SUMMARY OF THE INVENTION

[0007] A system and method are provided that minimizes power consumption in wideband radios by dynamically adjusting the sampling rates of an analog-to-digital converter to the minimum sampling rate required to support the operation in a wideband mode and operation a narrowband mode. The sampling rate is controlled according to an operating mode whereby the sampling rate for a wideband operating mode is greater than the sampling rate for a narrowband operating mode. The wideband operating mode is a mode in which energy for an entire frequency band is received and sampled by the analog-to-digital converter and the narrowband operating mode is a mode in which only a portion of the entire frequency band is received and sampled by the analog-to-digital converter.

[0008] Furthermore, a system and method are provided for dynamically assigning RF carrier frequencies to a number of RF signals to minimize the composite RF bandwidth that those RF signals span, and therefore the required sampling rate, to support the communication of these signals. Other features are described herein, which are useful to minimize power consumption of a wideband radio system.

[0009] Other objects and advantages of the present invention will become more readily apparent when reference is made to the following description in conjunction with the accompanying drawings.

BRIEF DESCRIPTION OF THE DRAWINGS

[0010]FIG. 1 is a block diagram of a wideband radio transceiver system.

[0011]FIG. 2 is a more specific block diagram of a wideband radio transceiver system.

[0012]FIG. 3 is a state diagram that represents the change in operational modes of the radio transceiver system in an exemplary embodiment.

[0013]FIG. 4 is a graphical diagram illustrating re-assignment of a carrier frequency in a frequency band.

[0014]FIG. 5 is a timing diagram illustrating timing for a sleep mode.

DETAILED DESCRIPTION OF THE INVENTION

[0015] Referring first to FIG. 1, a block diagram of a radio transceiver system 10 is shown, in which there is a wideband radio frequency (RF) section 100 connected to at least one receive antenna 20 and at least one transmit antenna 30, a baseband section 200 and a control processor 300. At least one digital-to-analog converter (DAC) 50 and at least one analog-to-digital converter (ADC) 60 are coupled between RF section 100 and the baseband section 200.

[0016] The baseband section 200 and the control processor 300 may be integrated into one integrated circuit (IC) chip based on a processing core. The wideband RF section 100 may be implemented as a separate IC. The DAC 50 and ADC 60 may be integrated as part of the baseband section 200 depending on a particular implementation.
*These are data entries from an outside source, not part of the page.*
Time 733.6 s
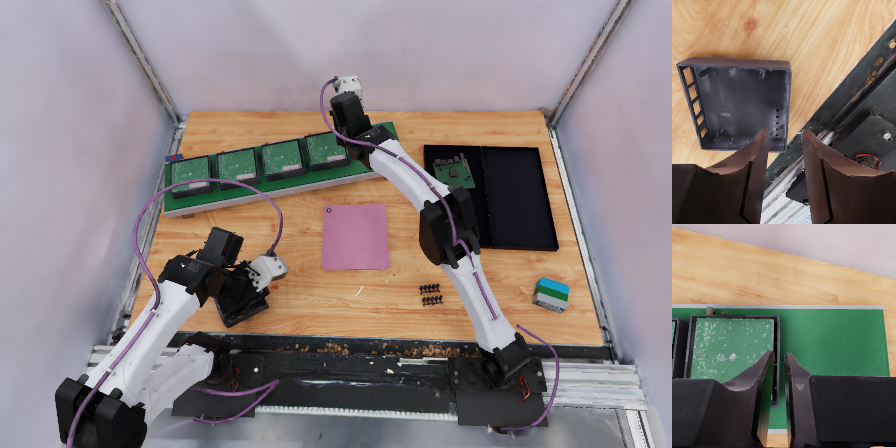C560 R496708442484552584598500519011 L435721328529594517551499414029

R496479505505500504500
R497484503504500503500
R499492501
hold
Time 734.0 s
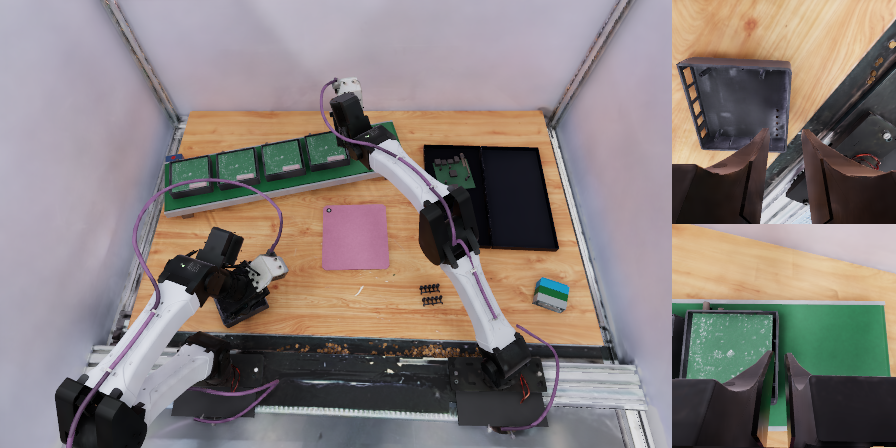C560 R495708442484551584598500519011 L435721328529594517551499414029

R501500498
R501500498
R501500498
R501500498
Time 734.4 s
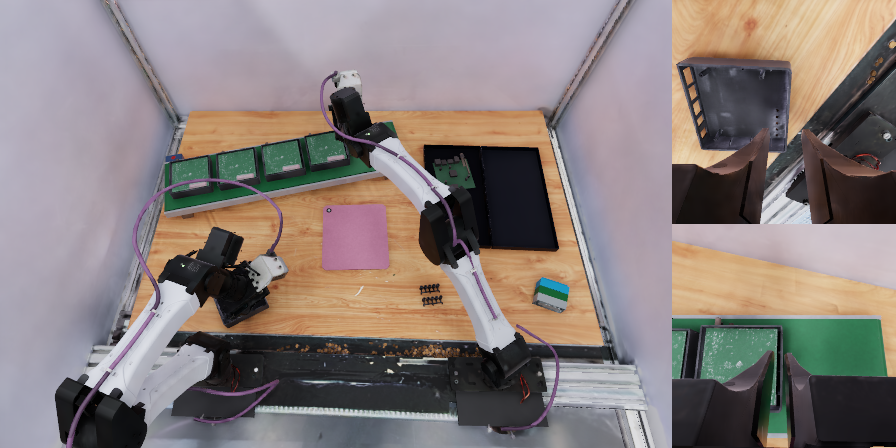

The control processor 300 controls operation of the RF section 100 and baseband section 200, and also supplies information to be transmitted to the baseband section, and accepts information recovered from signals received by the RF section 100 and recovered by the baseband section 200. The DAC 50 converts digital signals output by the baseband section 200 (representing information to be transmitted) to analog signals for processing by the RF section 100 and transmission by the transmit antenna 30. The ADC 60 converts analog signals output by the RF section 100 (representing received signals) to digital signals for processing by the baseband section 200. In addition, in the wideband RF section 100, there are programmable filters (for anti-aliasing after downconversion and reconstruction prior to upconversion).
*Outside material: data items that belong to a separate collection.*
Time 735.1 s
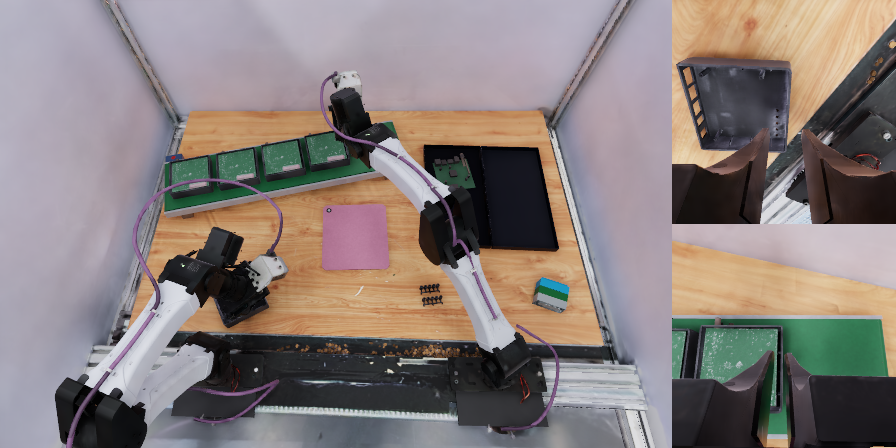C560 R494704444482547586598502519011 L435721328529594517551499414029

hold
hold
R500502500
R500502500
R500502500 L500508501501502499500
[0017] The radio transceiver system 10 is capable of operating in several modes, including a wideband operating mode and a narrowband operating mode. The control processor 300 determines the current operating mode, either based on its own logic or in response to commands from a host device interfaced to the control processor. Generally, in the wideband operating mode, the RF section 100 is controlled to receive energy spanning an entire frequency band (from fmin to fmax) or to transmit one or more signals that span the frequency band. For example, the frequency band may be an unlicensed band, such as the unlicensed bands at 2.4 GHz and 5 GHz. Examples of signals that may be present in the unlicensed bands are the IEEE 802.11x family of signals, Bluetooth™ signals, cordless telephones, etc. The baseband section 200 comprises firmware to perform the necessary baseband processing to transmit and receive signals in one or more signal protocols or standards, such as those mentioned above.
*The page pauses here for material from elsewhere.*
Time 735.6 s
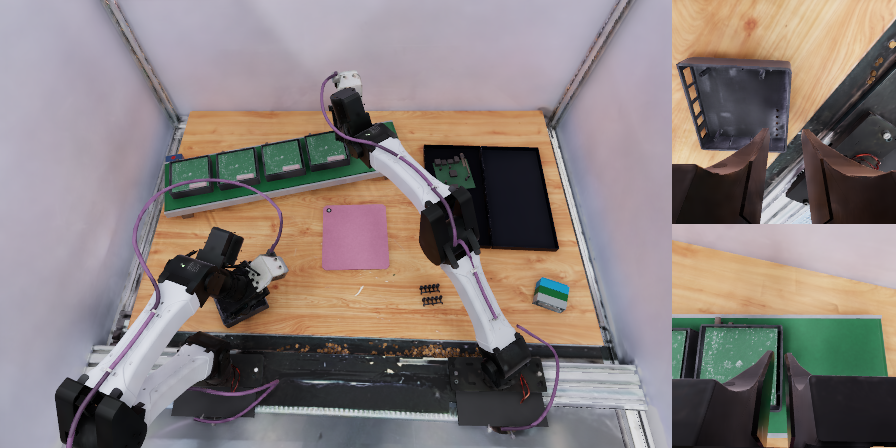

[0018] One use for a wideband operating mode is to sample the entire frequency band to gather sufficient information about the signals active in the frequency band in order to identify and classify those signals for managing the access to the frequency band by those devices competing for use of it. Specifically, in the wideband mode, a device can sample an entire frequency band (or a substantially portion of it) at one instant of time (or for an time interval) which is useful to obtain perform analysis on both the time and frequency characteristics of activity in the frequency band.

[0019] Another use for the wideband operating mode is to simultaneously receive and transmit signals of the same or different communication protocols or standards in the frequency band. Still another use of the wideband operating mode is to transmit or receive a single wideband high data rate signal that occupies the entire frequency band.

[0020] In the narrowband operating mode, only a portion of the frequency band is of interest. For example, in narrowband operation, only a single signal of any type is transmitted and/or received in the frequency band. Narrowband operation may occur at any suitable portion of the frequency band, and need not be a fixed portion.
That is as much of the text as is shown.